I must admit, a good bit of this resonated with me. My mother was not even in the same class as these controlling and abusive mothers, but she was damaged by her own childhood, and never really was able to transition from the mother of children to the mother of adults in a healthy manner. I did hear all too often during my teens that she feared I would marry a sweet girl and run roughshod over her. In the actual event, I married a strong, confident, and assertive woman, and I am pretty sure my mom was disappointed, which is why she eventually antagonized my wife until she was unwilling to waste time on my parents at all. So yes, I am very much haunted, and have to live with what I have. Things were not supposed to be this way. 
Returning again near the end of the book to her mother, Yiyun gives yet another facet of the issue. 

Writing is the only part of my life I have taken beyond my mother’s storytelling. I have avoided writing in an autobiographical voice because I cannot bear that it could be overwritten by my mother’s omniscience.

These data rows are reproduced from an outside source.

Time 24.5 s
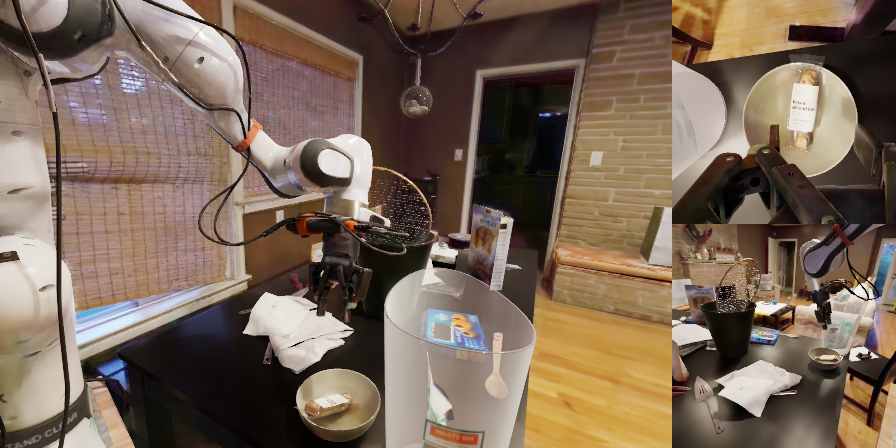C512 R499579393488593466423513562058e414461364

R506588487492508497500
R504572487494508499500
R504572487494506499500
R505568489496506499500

I can easily see all other parts of my life in her narrative: my marriage, my children, my past. Just as she demands to come into my narrative, I demand to be left out of hers. There is no way to change that; not a happy ending, not even an ending is possible.

Perhaps the most difficult and haunting part of the book is Yiyun’s description of her never-ending quest to be invisible, to not matter, to prove that nothing matters. And it is clear that she wants to be visible, to be loved, to matter, and to prove that everything matters. There is a line in which she perhaps allows herself a glimpse of why. 

Nothing matters. The belief was fallible, but I knew from experience that absence is more reliable than presence, and a lie sustains life with absoluteness that truth fails to offer. 

There are layers to unpack in that one. Most obvious is that Yiyun finds that reality leads her toward suicide, and that some form of self-delusion appears necessary to prevent that. This is some crazy philosophical stuff, to be sure, and it isn’t just her. (As the book makes clear.) But I think too that she hits on a truth about...truth. Truth is complicated and messy and human and ambiguous. A lie is absolute. Lies tell you that everything can be summed up in one rule, one statement, one “truth.” And this is why cults thrive and hate multiplies and people embrace obvious untruths. It is far easier - and simpler because it is absolute - to say “my problems are the fault of those people,” than to look at the complexities of life. Far easier to exterminate the Jews, or deport immigrants, than to address the layers of kludge and rules and laws and systems which have choked the average person. Finding true solutions is always hard work - it is the work of reformation, not revolution - while “solutions” are easy to find. They have an absoluteness that truth cannot offer. On a related note, this observation is interesting, particularly in the context of whether wishing to escape suffering is selfish or not. (Many consider suicide selfish, but are other methods of escape likewise selfish?) 

It is easier to take something away than to give. Giving requires understanding and imagination; taking away requires only resolution and action.

This too ties back: giving - like truth - is complicated, and requires understanding the one to whom one gives, and imagination in finding a mutual good. That’s the complexity of truth. And the lie is easier - just take things away from other people. Send them back. Lock them up. Tell them to shut up. 

In the same chapter is an unexpected insight, which caught me off guard. I mentioned that I was not expecting Thomas Hardy to make an appearance. I was doubly not expecting to find a quote from Phillip Larkin about Jude the Obscure and the ensuing discussion to change my perspective on that book. Yiyun points out something that bothered me about the book: 

Sue is so incoherent that she raises in my mind the question of believability. Not that I don’t believe her as a character--a complaint one sometimes hears as a criticism of a less successful character--but I don’t believe a character can achieve inexplicability as she has. “Really too irritating not to have been a real person” was Larkin’s conclusion, and some biographers have suggested Hardy’s first wife as a model. 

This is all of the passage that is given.